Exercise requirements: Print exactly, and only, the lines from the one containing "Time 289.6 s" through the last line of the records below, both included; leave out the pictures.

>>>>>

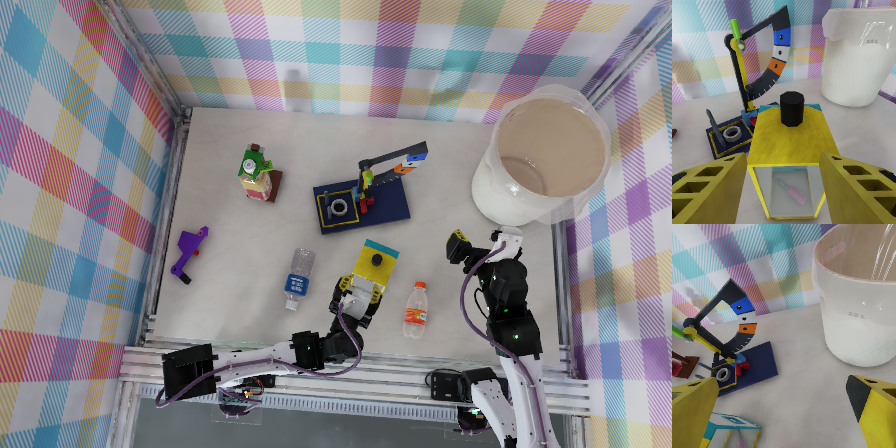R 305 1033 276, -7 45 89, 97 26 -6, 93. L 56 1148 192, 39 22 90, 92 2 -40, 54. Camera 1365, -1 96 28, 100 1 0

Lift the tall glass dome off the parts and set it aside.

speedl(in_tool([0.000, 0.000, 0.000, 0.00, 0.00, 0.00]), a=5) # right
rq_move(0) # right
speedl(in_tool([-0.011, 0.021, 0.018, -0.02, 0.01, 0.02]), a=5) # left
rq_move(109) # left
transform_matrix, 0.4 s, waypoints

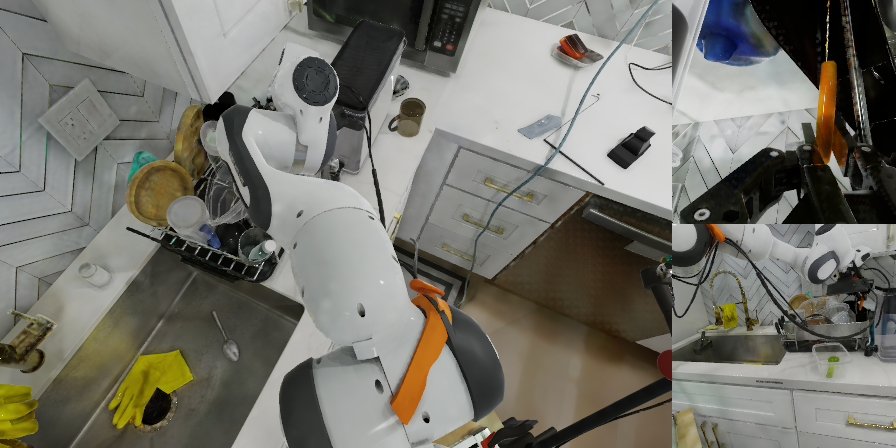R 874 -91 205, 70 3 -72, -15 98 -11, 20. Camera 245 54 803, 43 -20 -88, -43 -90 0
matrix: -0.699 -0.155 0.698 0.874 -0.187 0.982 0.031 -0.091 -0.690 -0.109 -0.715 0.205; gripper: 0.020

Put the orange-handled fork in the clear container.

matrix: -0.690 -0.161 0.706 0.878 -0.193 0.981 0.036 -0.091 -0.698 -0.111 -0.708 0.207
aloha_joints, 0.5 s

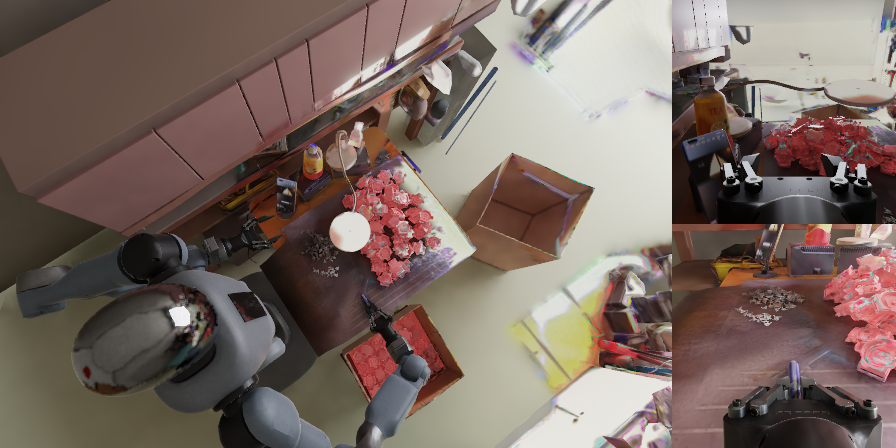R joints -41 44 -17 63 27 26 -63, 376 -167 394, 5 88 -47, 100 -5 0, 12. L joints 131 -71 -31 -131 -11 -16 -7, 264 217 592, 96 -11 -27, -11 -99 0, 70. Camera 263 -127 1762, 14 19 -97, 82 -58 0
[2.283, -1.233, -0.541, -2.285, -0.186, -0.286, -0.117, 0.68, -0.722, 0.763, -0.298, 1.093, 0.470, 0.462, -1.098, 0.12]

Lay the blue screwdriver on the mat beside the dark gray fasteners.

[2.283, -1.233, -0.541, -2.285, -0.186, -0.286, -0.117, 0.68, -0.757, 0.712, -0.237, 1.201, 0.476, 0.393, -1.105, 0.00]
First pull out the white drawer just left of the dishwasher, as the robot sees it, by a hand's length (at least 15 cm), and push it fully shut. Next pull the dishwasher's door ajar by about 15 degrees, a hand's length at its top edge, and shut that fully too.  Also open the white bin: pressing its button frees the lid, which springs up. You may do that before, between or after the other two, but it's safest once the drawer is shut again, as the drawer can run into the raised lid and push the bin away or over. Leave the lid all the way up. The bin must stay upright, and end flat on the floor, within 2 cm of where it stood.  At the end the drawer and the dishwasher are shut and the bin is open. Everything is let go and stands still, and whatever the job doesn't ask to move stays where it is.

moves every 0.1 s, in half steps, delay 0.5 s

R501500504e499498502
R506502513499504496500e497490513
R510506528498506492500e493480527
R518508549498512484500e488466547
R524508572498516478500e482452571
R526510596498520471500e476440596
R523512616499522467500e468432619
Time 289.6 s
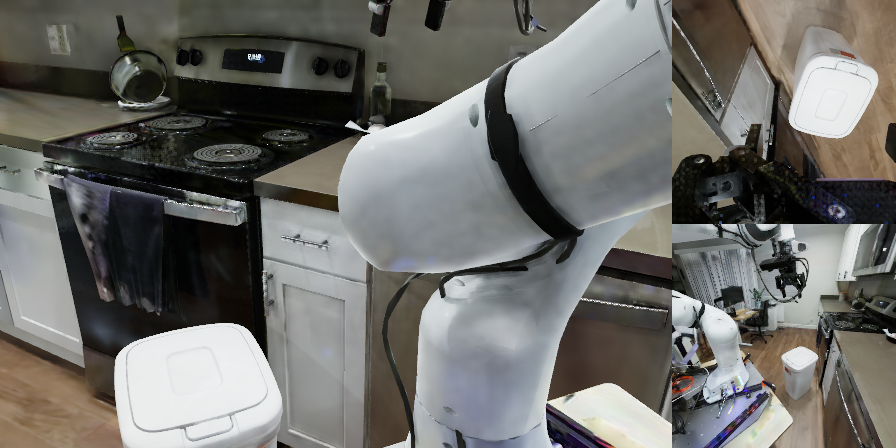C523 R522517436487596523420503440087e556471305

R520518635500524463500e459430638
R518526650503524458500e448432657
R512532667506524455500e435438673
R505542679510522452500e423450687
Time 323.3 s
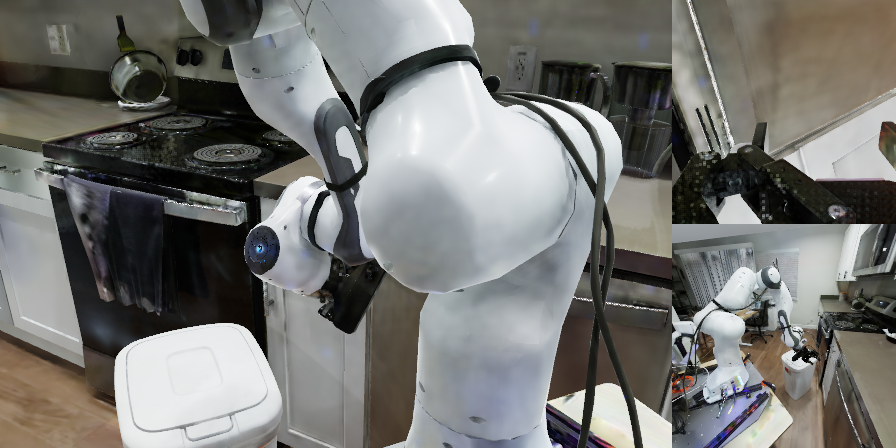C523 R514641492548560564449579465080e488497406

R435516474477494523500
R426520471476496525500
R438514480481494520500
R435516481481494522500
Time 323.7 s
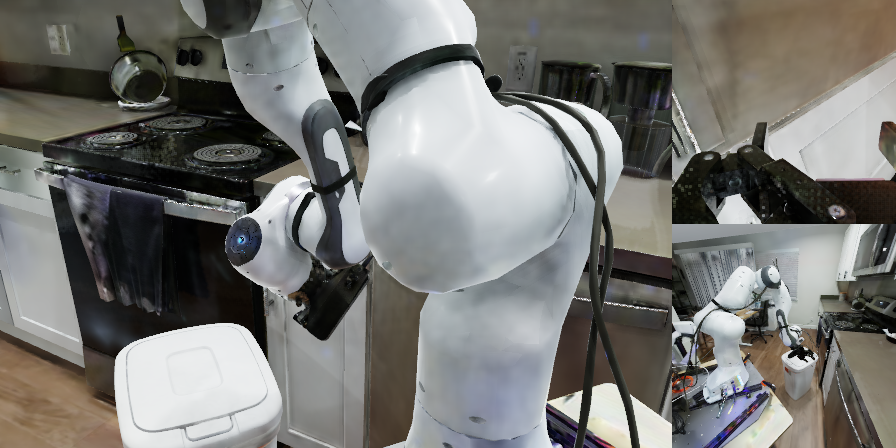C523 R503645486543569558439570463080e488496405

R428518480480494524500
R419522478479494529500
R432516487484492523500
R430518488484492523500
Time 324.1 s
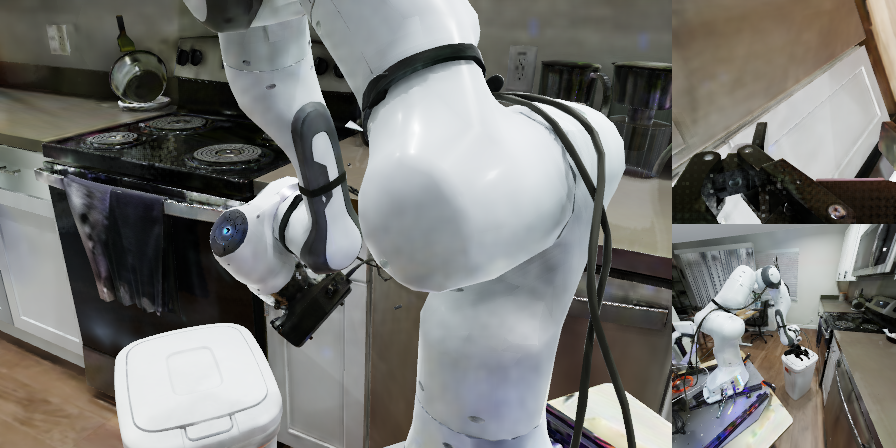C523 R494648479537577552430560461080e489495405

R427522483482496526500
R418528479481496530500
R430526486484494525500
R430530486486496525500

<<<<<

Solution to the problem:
Time 289.6 s
C523 R522517436487596523420503440087e556471305

R520518635500524463500e459430638
R518526650503524458500e448432657
R512532667506524455500e435438673
R505542679510522452500e423450687
Time 323.3 s
C523 R514641492548560564449579465080e488497406

R435516474477494523500
R426520471476496525500
R438514480481494520500
R435516481481494522500
Time 323.7 s
C523 R503645486543569558439570463080e488496405

R428518480480494524500
R419522478479494529500
R432516487484492523500
R430518488484492523500
Time 324.1 s
C523 R494648479537577552430560461080e489495405

R427522483482496526500
R418528479481496530500
R430526486484494525500
R430530486486496525500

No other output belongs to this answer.